Lo spettacolo ha contaminazioni…
«Certo. Ad accompagnare i diversi assoli, duetti e quartetti ci saranno le sonate di Rameau, un compositore francese dell’epoca barocca, ma anche le canzoni del rapper Ateyaba. Sono contenta della commistione e soprattutto di come ho scoperto questo cantante. A suggerirmelo è stato infatti uno degli ultimi arrivati in compagnia, Kenji PaisleyHortensia».
Kenji Paisley Hortensia è un ballerino con una storia di vita che sembra la trama di «Step up», il film sul mondo della danza in cui il protagonista che lavorava come bidello in una scuola di danza diventa una star sostituendo per caso un ballerino infortunato...

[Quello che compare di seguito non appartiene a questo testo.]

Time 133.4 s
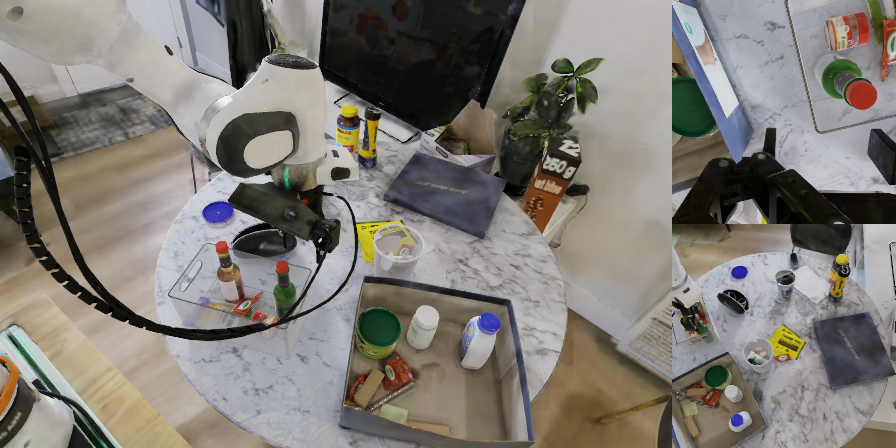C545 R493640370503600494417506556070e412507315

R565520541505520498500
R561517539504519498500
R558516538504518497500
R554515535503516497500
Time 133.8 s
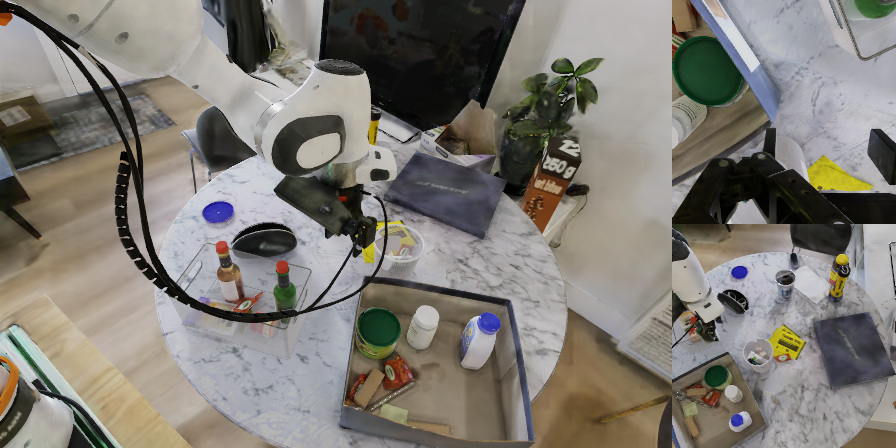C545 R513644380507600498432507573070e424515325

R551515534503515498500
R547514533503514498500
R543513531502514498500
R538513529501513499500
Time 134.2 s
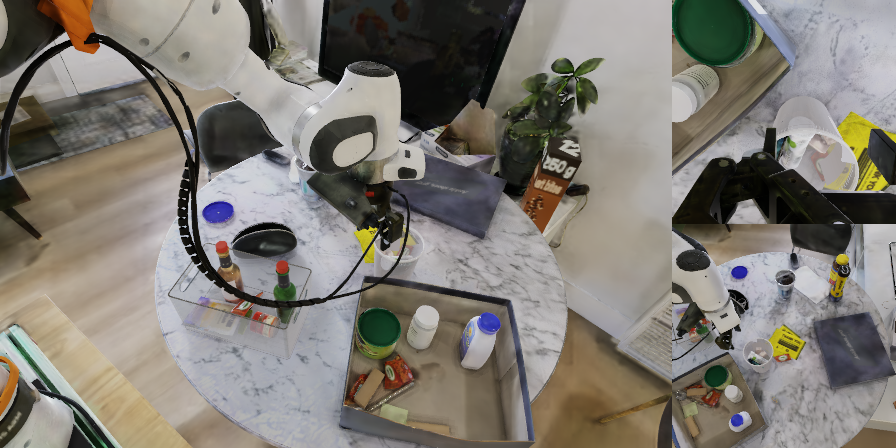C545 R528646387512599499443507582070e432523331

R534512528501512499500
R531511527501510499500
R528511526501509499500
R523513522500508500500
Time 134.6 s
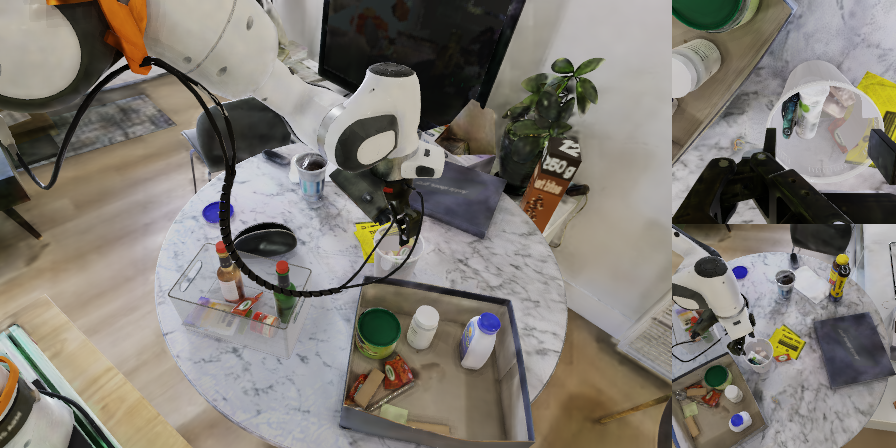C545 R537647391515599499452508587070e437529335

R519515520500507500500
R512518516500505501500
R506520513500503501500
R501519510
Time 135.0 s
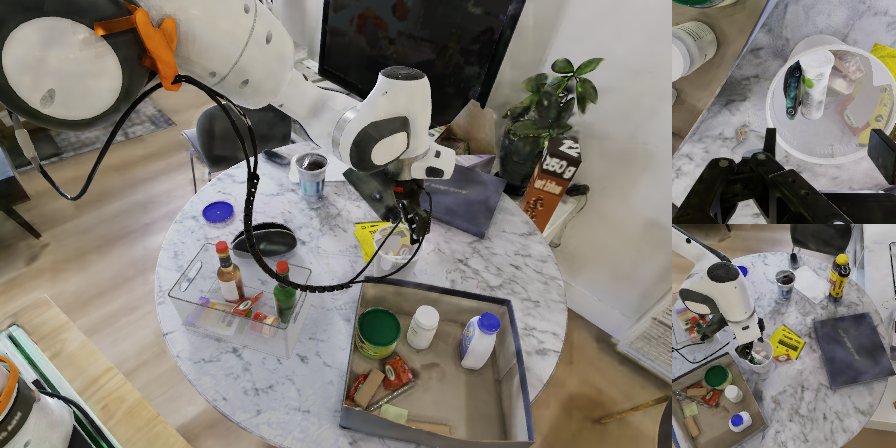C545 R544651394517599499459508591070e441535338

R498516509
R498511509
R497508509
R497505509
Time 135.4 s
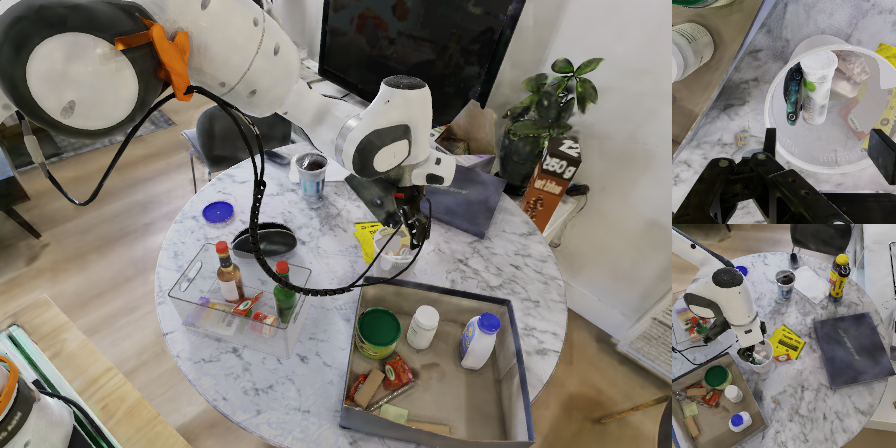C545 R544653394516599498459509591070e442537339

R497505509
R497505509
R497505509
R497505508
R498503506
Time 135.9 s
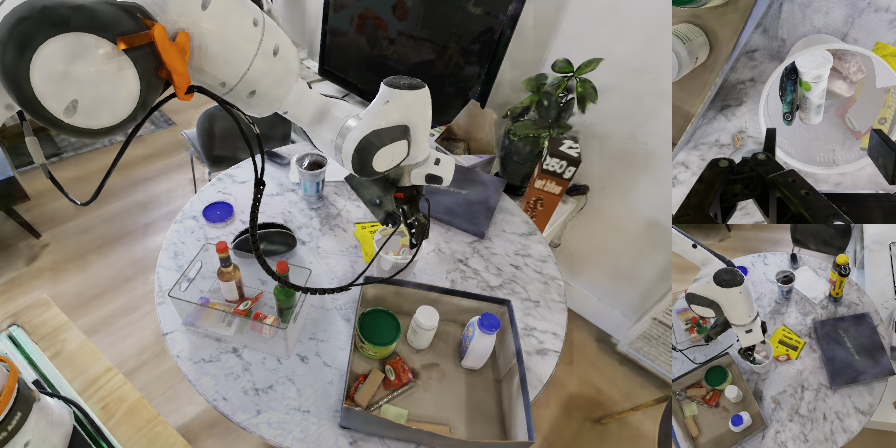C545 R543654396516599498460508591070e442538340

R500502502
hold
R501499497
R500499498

«Sì, è un ragazzo pieno di talento, di origini dominicane. L’ho conosciuto a Marsiglia, dove insegno in un progetto formativo del Ministero del lavoro per l’integrazione dei giovani che vivono nelle banlieue. Ne ho circa quaranta, divisi in due classi. Il governo li incentiva a frequentare laboratori di danza, cinema, filosofia, lingua per tenerli alla larga dai guai. E come loro insegnante anche ho dovuto rimettermi a studiare un sistema di comunicazione per motivarli. Kenji si è sempre impegnato molto. È autodidatta, viene dal mondo della street dance, ha un altro ritmo nel sangue. Per lui danzare a Oriente Occidente è un premio al merito. Per me, rappresenta una bella sfida inserirlo nel quartetto di scena con tre colleghi storici come Annamaria Ajmone, Jari Boldrini e Sara Sguotti. Quando danziamo tutti insieme, due diverse culture – la nostra occidentale e la sua criolla – si toccano e, pur senza rinunciare alla propria essenza, danno vita a qualcosa di originale».
L’impatto della pandemia è stato drammatico anche per il mondo dello spettacolo. Lei che cosa si porta a casa da questi mesi?
«La necessità di lavorare meno e meglio. Di prenderci del tempo per riflettere. Per curare i rapporti umani. E per lottare affinché i cambiamenti sociali che desideriamo accadano».